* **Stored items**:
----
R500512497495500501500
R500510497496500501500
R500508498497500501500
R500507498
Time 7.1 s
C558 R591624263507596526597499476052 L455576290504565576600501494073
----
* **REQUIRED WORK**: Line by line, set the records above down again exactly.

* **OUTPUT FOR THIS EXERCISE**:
R500512497495500501500
R500510497496500501500
R500508498497500501500
R500507498
Time 7.1 s
C558 R591624263507596526597499476052 L455576290504565576600501494073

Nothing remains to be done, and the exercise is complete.